To prevent infection from entering the wound , first of all, you need to know its sources and ways of spreading.
An infection that enters a wound from the external environment is called exogenous . Its main sources are: air with dust particles on which microorganisms settle; discharge from the nasopharynx and upper respiratory tract of patients, visitors and medical staff ; wound discharge from purulent wounds, various household pollution. An exogenous infection can enter the patient’s wound in three main ways: airborne, contact and implantation. An infection that enters the wound from the patient’s body is called endogenous . Its main sources: the patient’s skin, internal organs, pathological foci.
Airborne infection control techniques .
Masks are used by medical staff to reduce the release of secretions from the nasopharynx and oral cavity during breathing into the external environment. There are two types of masks: filtering and reflective. First of all, gauze masks are filtering masks.

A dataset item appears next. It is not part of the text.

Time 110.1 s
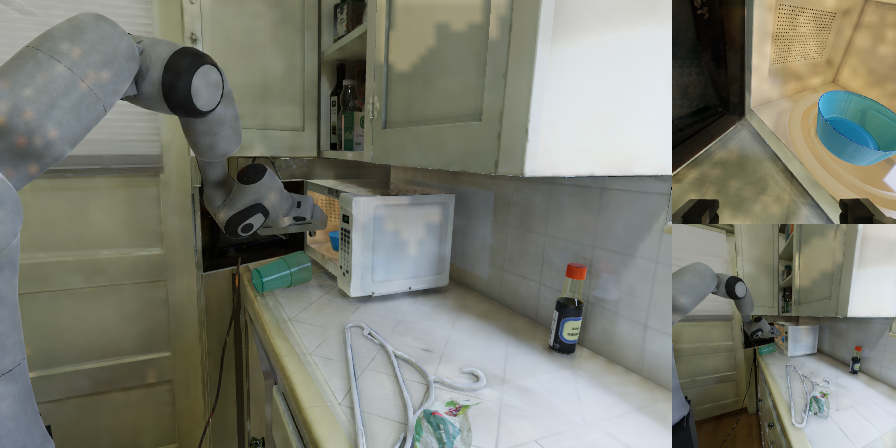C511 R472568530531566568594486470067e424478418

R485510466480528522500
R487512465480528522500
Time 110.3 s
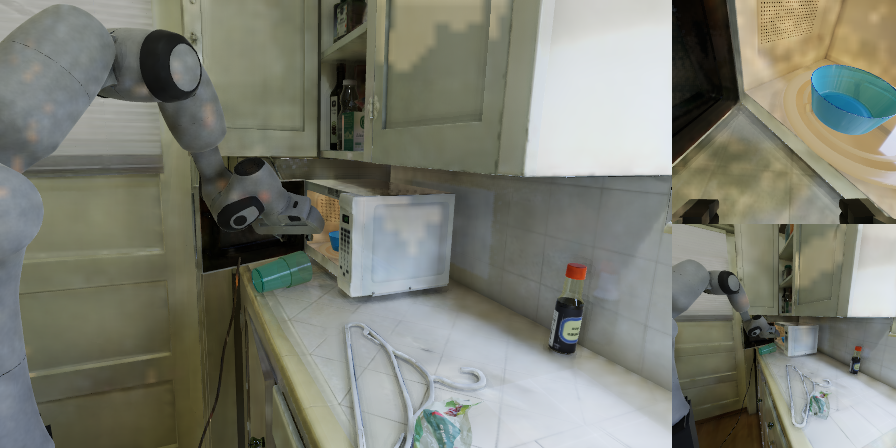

Three-layer gauze masks that cover the mouth and nose trap 70% of exhaled microorganisms, four-layer – 88%, six-layer – 96%. However, the more layers, the more difficult it is for the surgeon to breathe. When the gauze is moistened, the filtering capacity decreases. After 3 hours, 100% of three-layer gauze masks are abundantly seeded with microflora. To give masks a greater effect, they are impregnated with an antiseptic, dried and autoclaved.
The properties of such masks are retained for 5-6 hours. Modern disposable cellulose masks are usually effective within 1 hour. In reflective masks, condensation from exhaled air flows down the walls of the mask in a special container. It is difficult to operate in such masks; now they are practically not used. Wearing masks is mandatory in the operating room (and a new one every time) and dressing rooms, in case of a flu epidemic – in the wards, in some cases – in the recovery ward. Masks must be used when performing any manipulations.
There are special lamps that emit ultraviolet rays with a certain wavelength, which have the maximum bactericidal effect. Such rays are harmful to humans. Therefore, the lamps have some protection. In addition, there is a mode of their operation – a mode of quartzization, in which the lamps work at a time when both personnel and patients are absent in the room. One germicidal lamp sterilizes up to 30 cubic meters of air for 2 hours and destroys germs on open surfaces. Bactericidal lamps must be in operating rooms, dressing rooms, treatment rooms, recovery wards and wards for purulent patients.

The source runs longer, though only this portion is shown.